Paulina lui a dit ce qu'était cet homme. Même si elle est une enfant, elle n'a pas émis le moindre doute sur ce que la diogonos lui racontait. Elle sait que tout est vrai, y compris la cruauté qu'il est enclin à utiliser sur ses ennemis. La question est : est-elle une ennemie ?

Elle ne sourit pas. Elle le fixe sans ciller car s'il est une bête monstrueuse en lui, elle veut lui montrer qu'elle n'a pas peur, même si c'est un mensonge. Elle a promis à Adela d'être forte. Elle a promis à Paulina de ne rien dire de ce qu'elle a en elle.

– Quelle petite fille intéressante, dit doucement Sargon avec un demi sourire.

– Maître ? Doit-on réellement la faire monter dans l'une des chambres ?

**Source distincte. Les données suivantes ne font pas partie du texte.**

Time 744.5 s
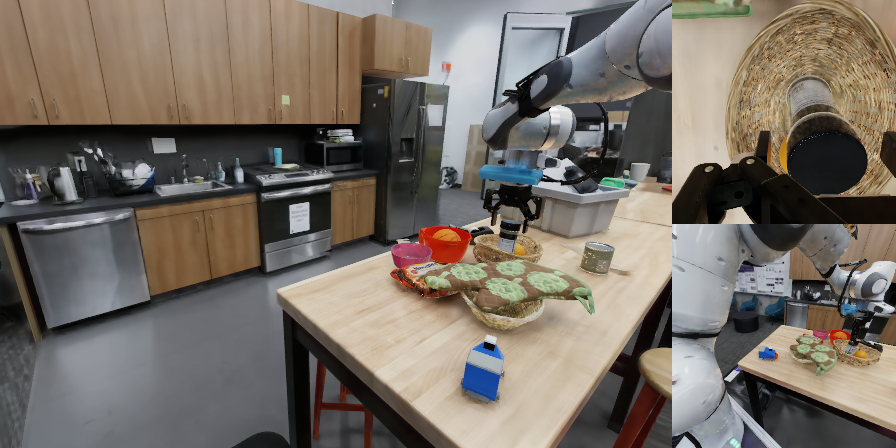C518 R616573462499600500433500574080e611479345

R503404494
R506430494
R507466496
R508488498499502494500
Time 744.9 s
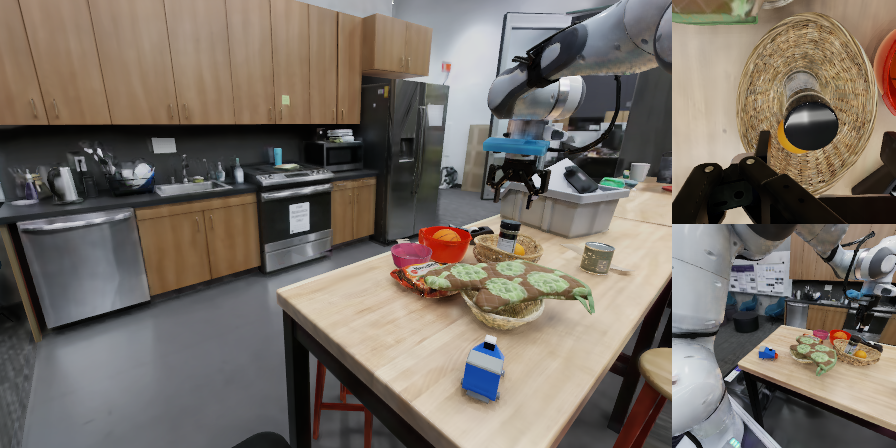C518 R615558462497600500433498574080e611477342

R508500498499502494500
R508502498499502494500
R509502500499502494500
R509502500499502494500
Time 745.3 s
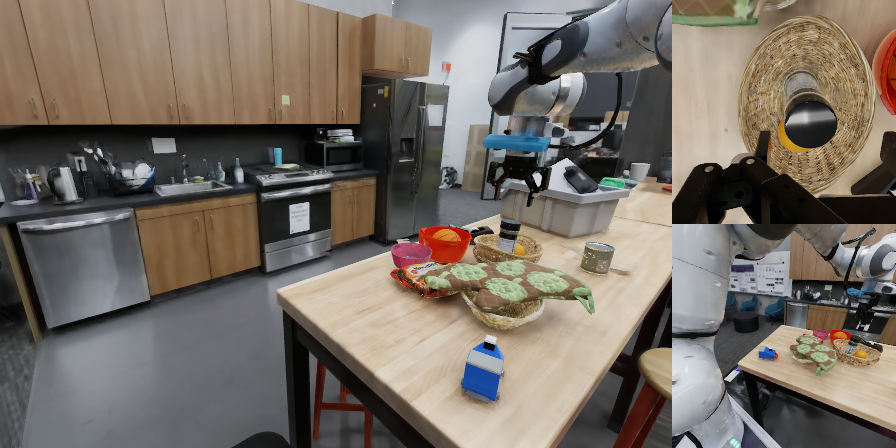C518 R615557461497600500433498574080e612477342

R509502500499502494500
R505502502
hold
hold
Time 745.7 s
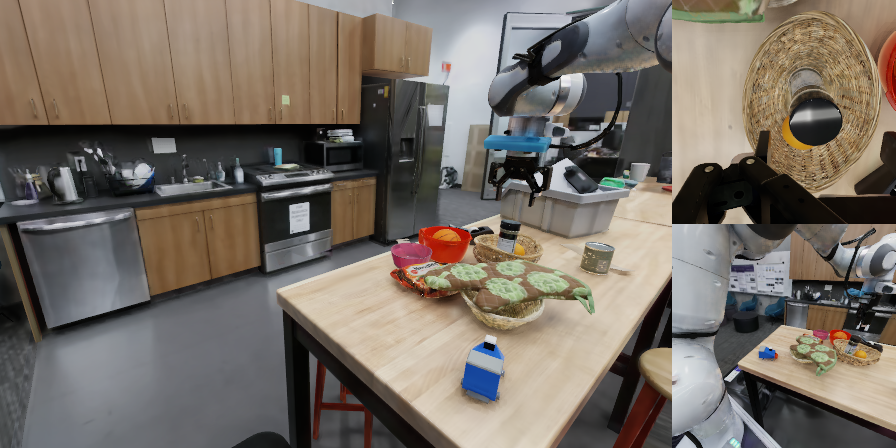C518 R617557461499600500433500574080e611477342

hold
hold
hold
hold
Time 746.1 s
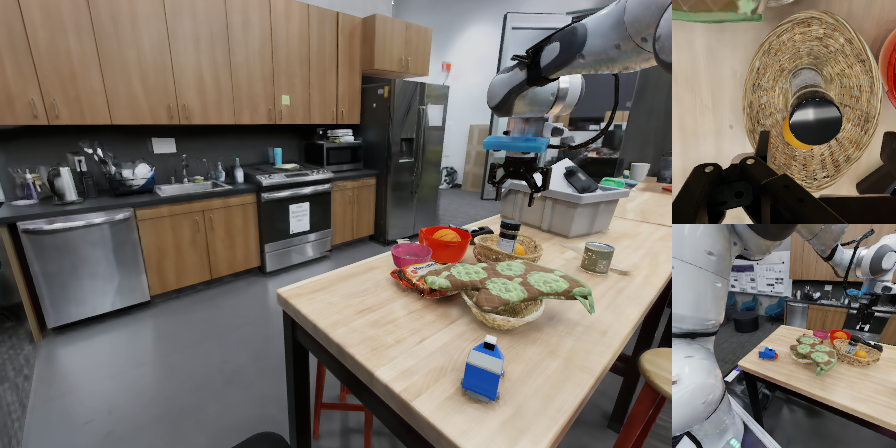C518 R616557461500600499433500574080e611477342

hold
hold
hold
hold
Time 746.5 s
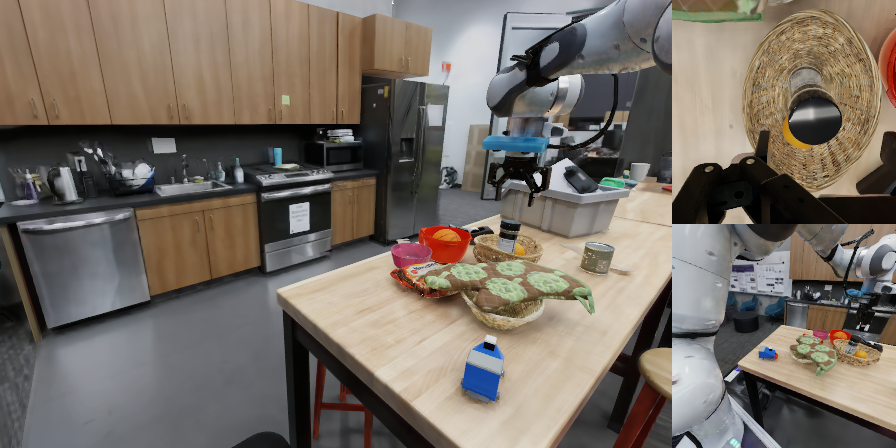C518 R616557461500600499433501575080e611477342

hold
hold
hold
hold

– Sérieusement Mélies... qu'est-ce qui vous est passé par la tête ! Laisser une enfant de cet âge dans les cachots ! Et ne pas l'alimenter correctement ! Vraiment ! Cette petite est une otage particulièrement importante, pas une vulgaire prisonnière qu'il nous faudrait punir. N'est-ce pas jeune fille ?

Brune ne répondit pas. Elle se contenta de fixer son regard sur Méliès qui se tenait en retrait de son maître comme un chien qui a peur de se faire punir.

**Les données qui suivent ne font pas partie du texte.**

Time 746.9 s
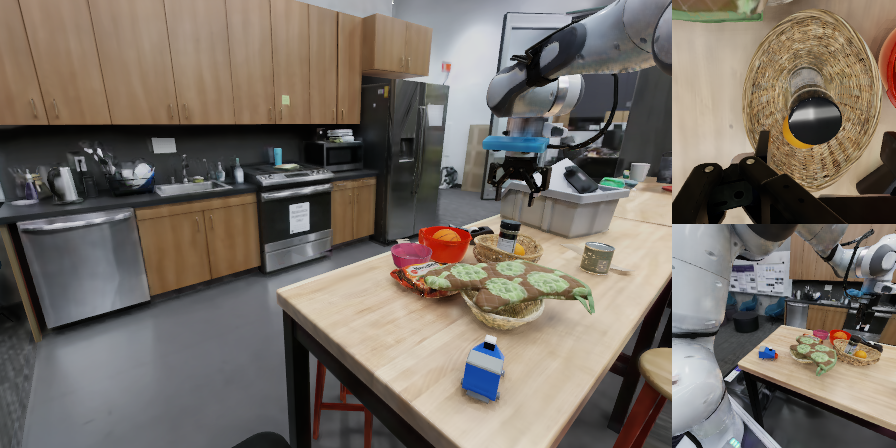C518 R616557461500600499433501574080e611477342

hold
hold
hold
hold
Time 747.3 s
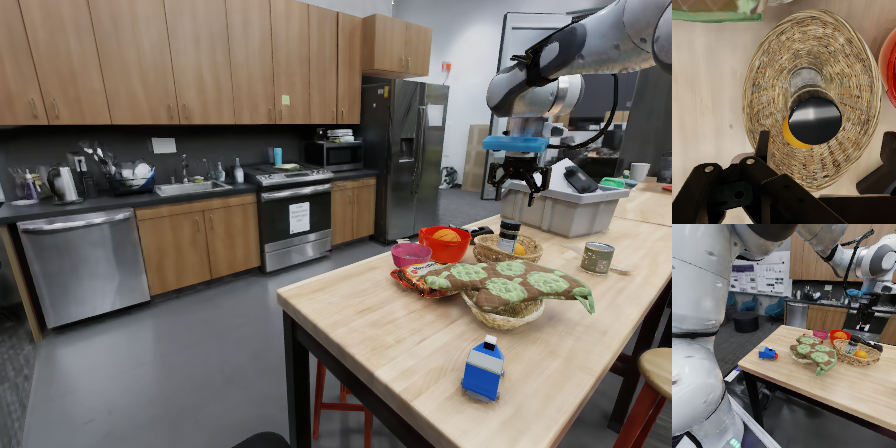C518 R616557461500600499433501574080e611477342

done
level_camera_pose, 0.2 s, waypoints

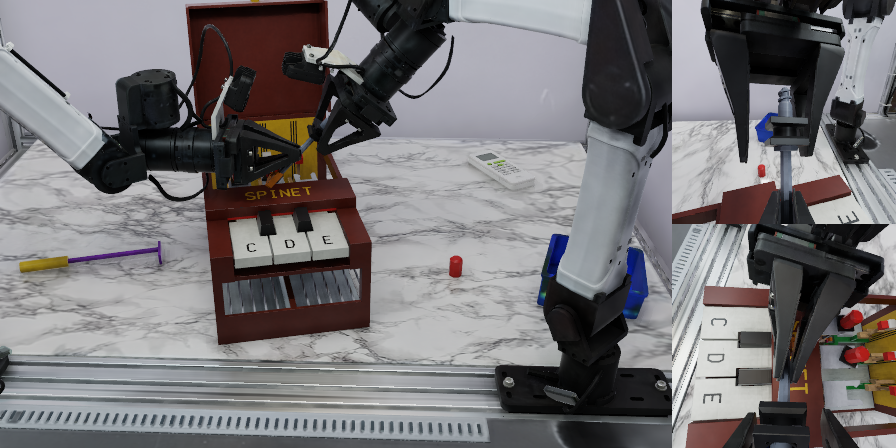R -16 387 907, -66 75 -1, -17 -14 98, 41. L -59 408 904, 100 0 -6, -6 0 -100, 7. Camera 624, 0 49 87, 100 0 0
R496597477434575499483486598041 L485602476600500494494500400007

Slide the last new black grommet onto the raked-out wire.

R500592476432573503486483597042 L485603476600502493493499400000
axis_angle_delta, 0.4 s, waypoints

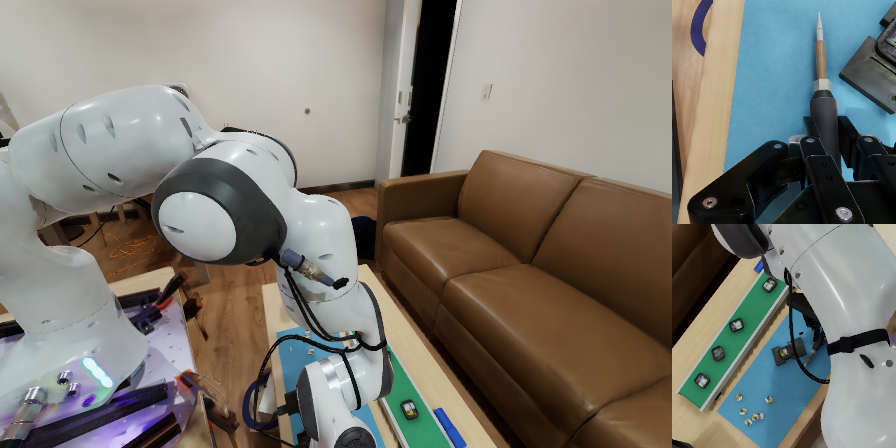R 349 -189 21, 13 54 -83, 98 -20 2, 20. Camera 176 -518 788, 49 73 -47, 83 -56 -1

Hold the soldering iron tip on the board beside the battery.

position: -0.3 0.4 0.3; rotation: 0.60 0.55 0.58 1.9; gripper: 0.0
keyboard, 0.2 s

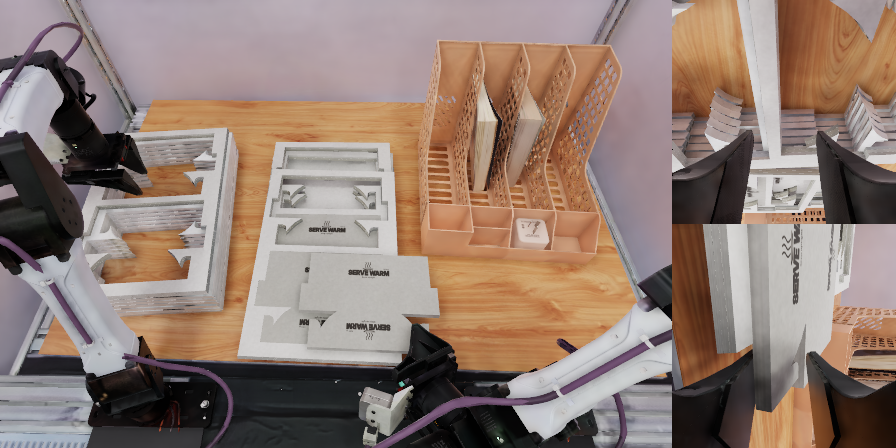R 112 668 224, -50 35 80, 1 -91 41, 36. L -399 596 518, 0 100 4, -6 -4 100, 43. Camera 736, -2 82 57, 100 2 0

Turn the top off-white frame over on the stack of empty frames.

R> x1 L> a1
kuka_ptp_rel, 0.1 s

– Mettez-les dans la chambre du couloir nord. Deux gardes. Des repas à heure fixe y compris pour elle, dit-il avec une note de mépris en jetant un œil à Paulina qui se tenait assise à même le sol, genoux relevés enserrés par ses bras, front posé dessus. Sa respiration était lente. Brune savait qu'elle souffrait à cause de la troisième personne qui se tenait, elle près de la porte du cachot. La femme fixait Paulina de ses yeux verts avec un sourire mauvais sur les lèvres.

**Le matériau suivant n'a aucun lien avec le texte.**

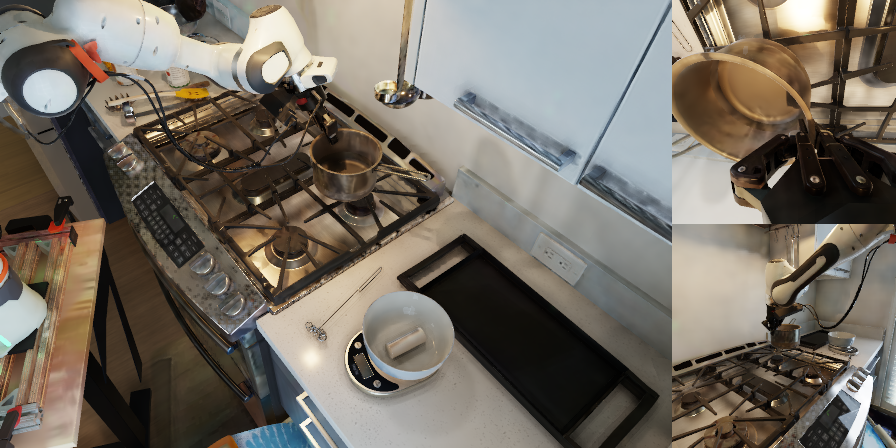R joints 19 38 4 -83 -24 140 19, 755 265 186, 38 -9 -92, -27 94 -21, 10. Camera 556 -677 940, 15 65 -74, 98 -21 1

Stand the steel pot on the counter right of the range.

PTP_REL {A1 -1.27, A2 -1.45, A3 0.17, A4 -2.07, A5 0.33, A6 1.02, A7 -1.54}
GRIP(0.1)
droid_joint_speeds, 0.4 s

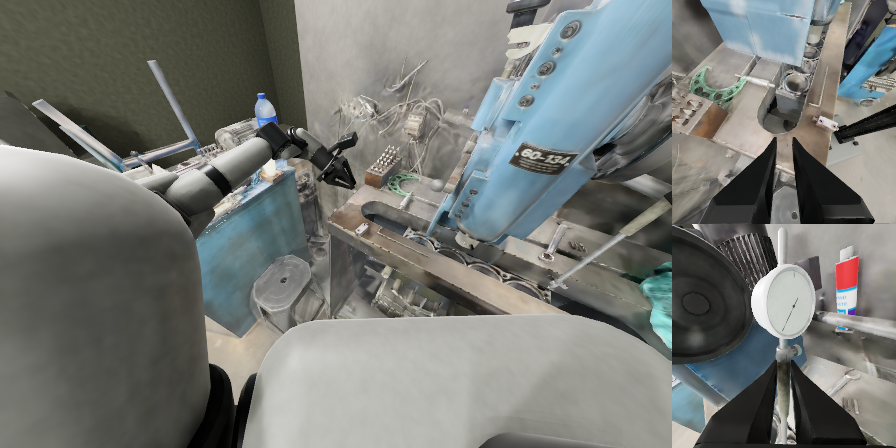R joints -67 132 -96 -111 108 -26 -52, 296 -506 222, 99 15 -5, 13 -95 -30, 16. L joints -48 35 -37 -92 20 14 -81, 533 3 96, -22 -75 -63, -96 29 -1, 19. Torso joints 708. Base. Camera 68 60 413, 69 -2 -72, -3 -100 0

– Je crois que ça suffit, Jezebel. Paulina a compris. Meliès, faites le nécessaire.

Sargon sortit satisfait. La petite avait du cran, mais elle n'avait que 6 ans. Même s'il n'avait pas eu d'enfant à ses côtés depuis fort longtemps, il savait comment faire pour amener cette petite fille à l'apprécier. Elle répondrait bientôt à ses questions sans se faire prier. Et si ça n'était pas le cas, il avait de quoi faire pression sur elle. Toutefois, il commencerait par briser ce bel attachement qui la liait à Paulina. Il allait lui montrer quel monstre elle pouvait être. Comme ce serait amusant. Vraiment.